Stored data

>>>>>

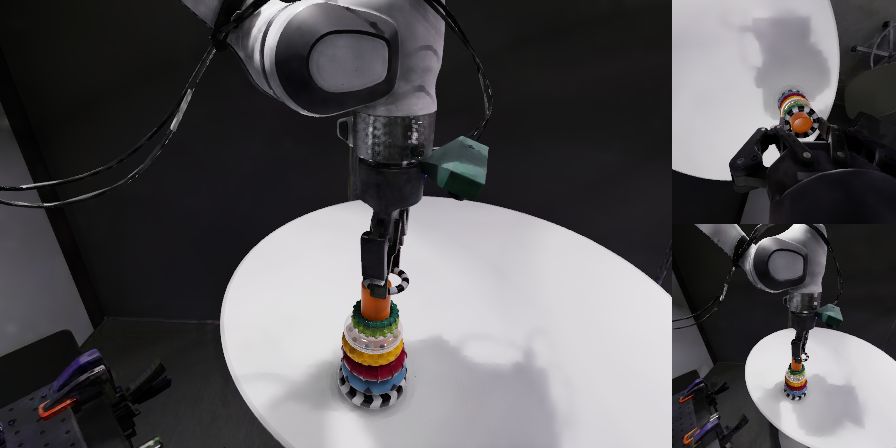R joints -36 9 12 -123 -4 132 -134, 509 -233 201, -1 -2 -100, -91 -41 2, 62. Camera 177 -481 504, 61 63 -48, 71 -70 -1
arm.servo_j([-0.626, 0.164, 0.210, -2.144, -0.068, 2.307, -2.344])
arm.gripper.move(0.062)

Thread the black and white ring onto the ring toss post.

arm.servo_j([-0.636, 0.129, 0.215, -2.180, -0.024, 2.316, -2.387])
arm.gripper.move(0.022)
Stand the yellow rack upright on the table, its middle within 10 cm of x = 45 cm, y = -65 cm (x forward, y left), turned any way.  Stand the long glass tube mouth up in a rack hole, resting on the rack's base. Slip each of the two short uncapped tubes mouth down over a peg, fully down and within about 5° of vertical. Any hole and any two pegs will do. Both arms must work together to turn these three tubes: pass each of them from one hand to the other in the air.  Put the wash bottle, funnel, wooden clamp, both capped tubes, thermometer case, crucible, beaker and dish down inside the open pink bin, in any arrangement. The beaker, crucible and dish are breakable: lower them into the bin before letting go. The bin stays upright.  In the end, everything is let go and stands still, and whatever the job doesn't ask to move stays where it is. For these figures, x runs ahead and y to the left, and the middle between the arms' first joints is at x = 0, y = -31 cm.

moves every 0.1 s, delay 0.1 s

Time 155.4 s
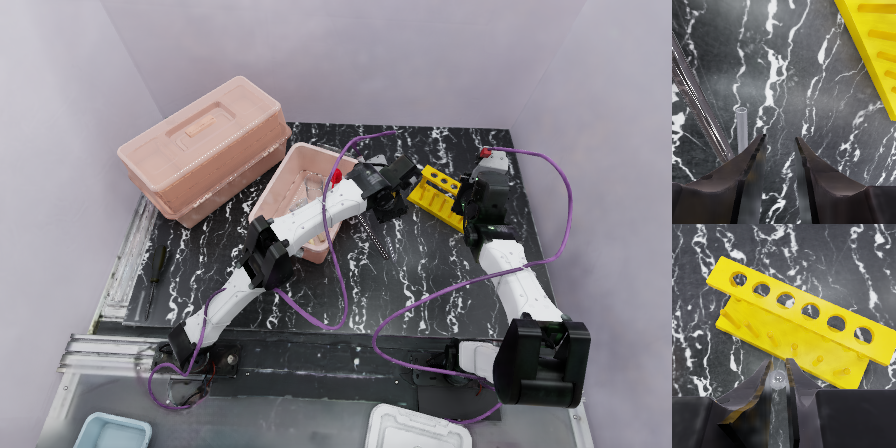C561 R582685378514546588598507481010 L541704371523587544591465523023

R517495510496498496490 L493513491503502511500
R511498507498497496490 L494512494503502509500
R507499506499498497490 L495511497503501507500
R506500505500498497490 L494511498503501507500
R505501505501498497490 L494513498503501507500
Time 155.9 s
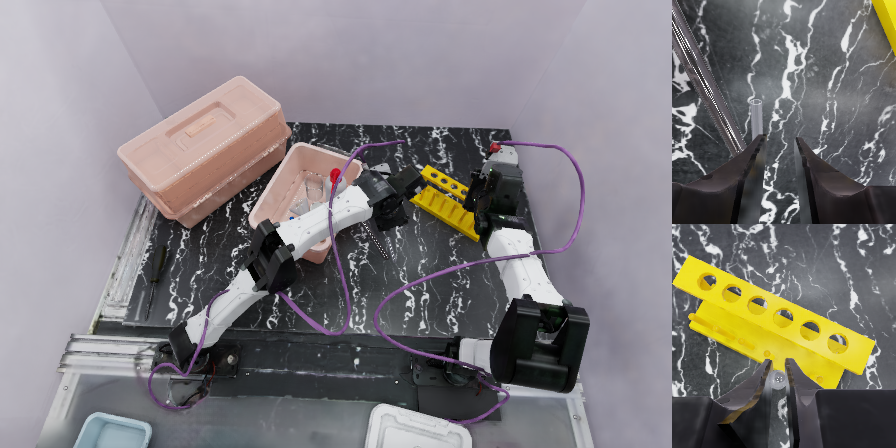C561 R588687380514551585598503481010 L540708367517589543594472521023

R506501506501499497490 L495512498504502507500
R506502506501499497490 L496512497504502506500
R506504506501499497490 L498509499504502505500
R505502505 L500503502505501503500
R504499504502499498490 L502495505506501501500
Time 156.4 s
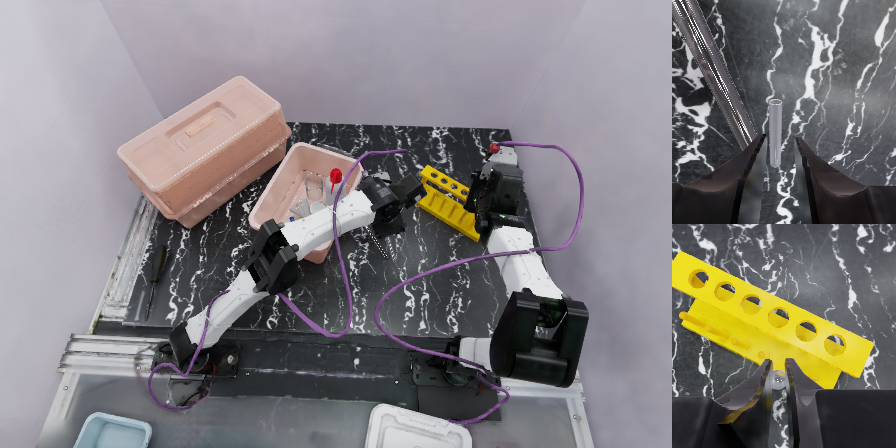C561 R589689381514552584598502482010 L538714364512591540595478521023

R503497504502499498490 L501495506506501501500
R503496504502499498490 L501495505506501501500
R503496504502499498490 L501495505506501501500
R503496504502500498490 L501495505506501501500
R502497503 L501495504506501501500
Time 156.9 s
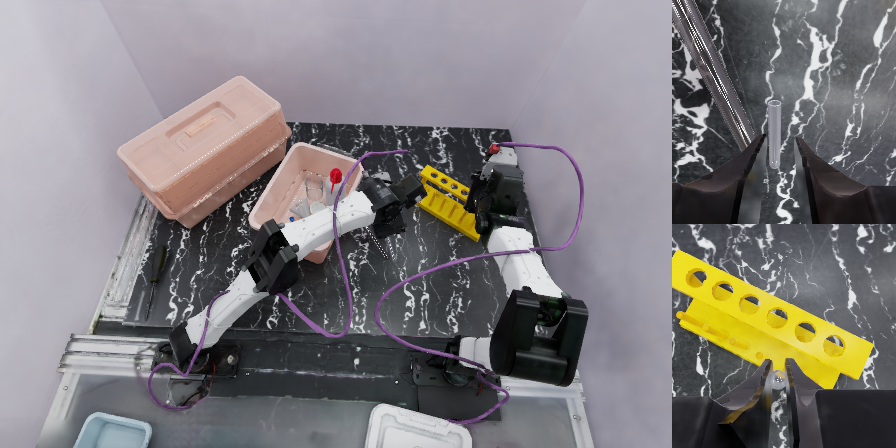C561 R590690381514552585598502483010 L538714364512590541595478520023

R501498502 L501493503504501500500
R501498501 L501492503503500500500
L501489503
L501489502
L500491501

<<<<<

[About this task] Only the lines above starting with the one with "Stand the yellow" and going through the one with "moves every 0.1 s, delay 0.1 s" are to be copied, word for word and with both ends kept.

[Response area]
Stand the yellow rack upright on the table, its middle within 10 cm of x = 45 cm, y = -65 cm (x forward, y left), turned any way.  Stand the long glass tube mouth up in a rack hole, resting on the rack's base. Slip each of the two short uncapped tubes mouth down over a peg, fully down and within about 5° of vertical. Any hole and any two pegs will do. Both arms must work together to turn these three tubes: pass each of them from one hand to the other in the air.  Put the wash bottle, funnel, wooden clamp, both capped tubes, thermometer case, crucible, beaker and dish down inside the open pink bin, in any arrangement. The beaker, crucible and dish are breakable: lower them into the bin before letting go. The bin stays upright.  In the end, everything is let go and stands still, and whatever the job doesn't ask to move stays where it is. For these figures, x runs ahead and y to the left, and the middle between the arms' first joints is at x = 0, y = -31 cm.

moves every 0.1 s, delay 0.1 s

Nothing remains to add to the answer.